The Angle-Side Inequality

A bidirectional proof: the longer side of a triangle is opposite the larger angle, and the larger angle is opposite the longer side.

Keywords: angle-side inequality, unequal sides, unequal angles, isosceles triangle, exterior angle

Prerequisites: isosceles-triangle-proof, exterior-angle-proof · Difficulty: beginner

The angle-side inequality is bidirectional:

A B > A C ⟺ ∠ C > ∠ B

The longer side is opposite the larger angle, and vice versa.

Strategy: for the forward direction, place $D$ on $A B$ with $A D = A C$ ; the isosceles triangle $A C D$ and the exterior-angle theorem give $∠ C > ∠ B$ . The converse follows by contradiction.

Step 1: Part 1: Longer Side → Larger Angle

Given: $A B > A C$ in triangle $A B C$ . We want to prove $∠ C > ∠ B$ .

Place point $D$ on $A B$ such that $A D = A C$ . Since $A B > A C$ , point $D$ lies between $A$ and $B$ .

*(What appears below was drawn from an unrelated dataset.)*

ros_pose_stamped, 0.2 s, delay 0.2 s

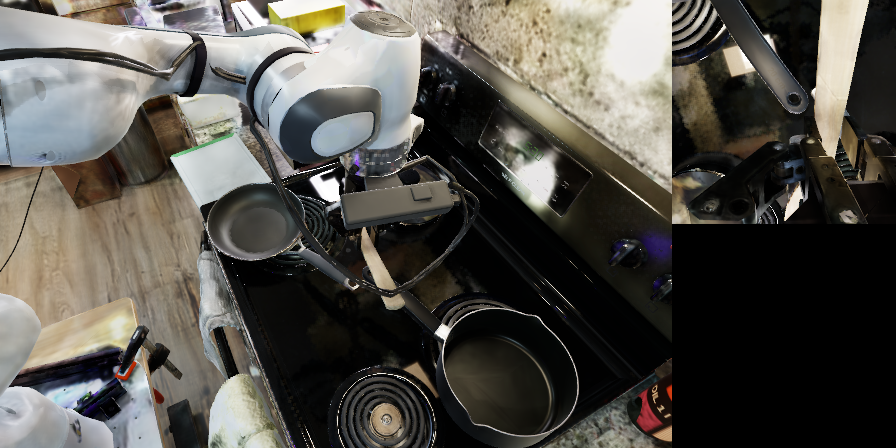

Step 2: Isosceles Base Angles

Since $A D = A C$ , triangle $A C D$ is isosceles. By the isosceles triangle theorem, its base angles are equal: $∠ A C D = ∠ A D C$ .

Step 3: Conclude $∠ C > ∠ B$

The angle $∠ A D C$ is an exterior angle of triangle $B D C$ , so by the exterior angle theorem, $∠ A D C > ∠ B$ .

Also $∠ A C B > ∠ A C D$ , since $∠ A C B$ contains $∠ A C D$ .

Chaining: $∠ C > ∠ A C D = ∠ A D C > ∠ B$ .

Step 4: Part 2: Larger Angle → Longer Side

Now for the converse. Given: $∠ C > ∠ B$ . We want to prove $A B > A C$ .

Step 5: Proof by Contradiction

We argue by contradiction.

If $A B = A C$ , then $∠ B = ∠ C$ by the isosceles triangle theorem — contradicting $∠ C > ∠ B$ .

If $A B < A C$ , then $∠ C < ∠ B$ by the forward direction — again a contradiction.

Therefore $A B > A C$ .

Step 6: The Angle-Side Inequality

We have proven both directions:

A B > A C ⟺ ∠ C > ∠ B

The longer side is always opposite the larger angle.

In any triangle:

A B > A C ⟺ ∠ C > ∠ B

The longer side is always opposite the larger angle. This is the key ingredient in the triangle inequality proof. ∎